Le label Ouch! Records publie l’enregistrement de l’orchestre de Gama Berema (Guinée), dernier témoignage d’une époque qui s’en est allée.

« Chers frères, chères sœurs, notre beau pays la Guinée est une famille, comprenons-nous, aimons-nous, tenons-nous main dans la main pour le progrès de notre pays… » C’est par un discours typique de l’ère Sékou Touré que débute La Guinée Walaye, une session enregistrée pourtant quinze ans après la mort du lider maximo version afro, ce père de l’indépendance qui fit de la culture nationale l’un des fers de lance de sa politique. Le 18 décembre 1999, il flotte comme un air de nostalgie des années 1970, quand les grands orchestres fédéraux donnaient le tempo du changement d’ambiance. D’ailleurs, le groupe Gama Berema monté par Kwi Bamba, vétéran saxophoniste, renvoie aux grandes heures du Nimba Jazz de N’Zérékoré, un combo créé en 1960, dont la mission visait à promouvoir la musique traditionnelle guinéenne avec une instrumentation moderne. Un disque Syliphone Gön Bia Bia, daté de 1980, en porte trace : sur le thème-titre, le saxophoniste souffle les braises sur son ténor. « Les mystères de la forêt peuvent être percés en musique », conclue le court texte de pochette qui figure au dos de ce LP qui s’échange désormais à plus de cent euros. Et c’est vrai que toute l’originalité du Nimba Jazz, par rapport notamment au plus reconnu Bembeya, consistait dans l’utilisation des rythmes et des chants si particuliers des ethnies animistes de la région de Guinée Forestière, peuplée principalement par les Guerzé (ou Kpellé). 
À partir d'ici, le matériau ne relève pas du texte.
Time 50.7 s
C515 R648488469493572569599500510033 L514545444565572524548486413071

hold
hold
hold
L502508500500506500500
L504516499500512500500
Loin du répertoire mandingue, les chants en guerzé ou en kono comme les rythmiques saccadées habitent tout autant le disque du Gama Berema, cet orchestre dont le nom est emprunté au chef lieu de sous-préfecture dans la province de Lola, à la frontière ivoirienne.
La Guinée Walaye rappelle que la tradition ainsi électrifiée et boostée par une section de cuivres au taquet se jouait partout dans le pays. À plus de 1000 kilomètres de la capitale, la rythmique y est tout à fait singulière, basée sur de courtes boucles enchevêtrées. C’est elle qui donne le tempo de cette session boostée au vin de raphia, « à grands renforts de bidons de 10 litres », se souvient celui par qui tout ceci a pu être préservé. Actuel directeur artistique de Cristal Records, Fred Migeon venait de quitter le Sénégal : il y avait été chef de projet dans le développement rural, pour une ONG, tout en pratiquant en amateur éclairé sa passion, la musique, notamment pour le festival de jazz de Saint-Louis dont il fut l’un des actifs bénévoles. Arrivé en 1997, il restera quatre ans en Guinée, pour notamment travailler sur l’aménagement des rizières dans cette région forestière. Le temps encore pour lui de rencontrer nombre d’anciens musiciens fonctionnaires dans des bars de brousse, comme les clandos de Conakry. « Ils m’ont raconté leurs tournées dans les pays frères, à Cuba comme en Algérie. Pour eux, c’était vraiment la belle époque. » 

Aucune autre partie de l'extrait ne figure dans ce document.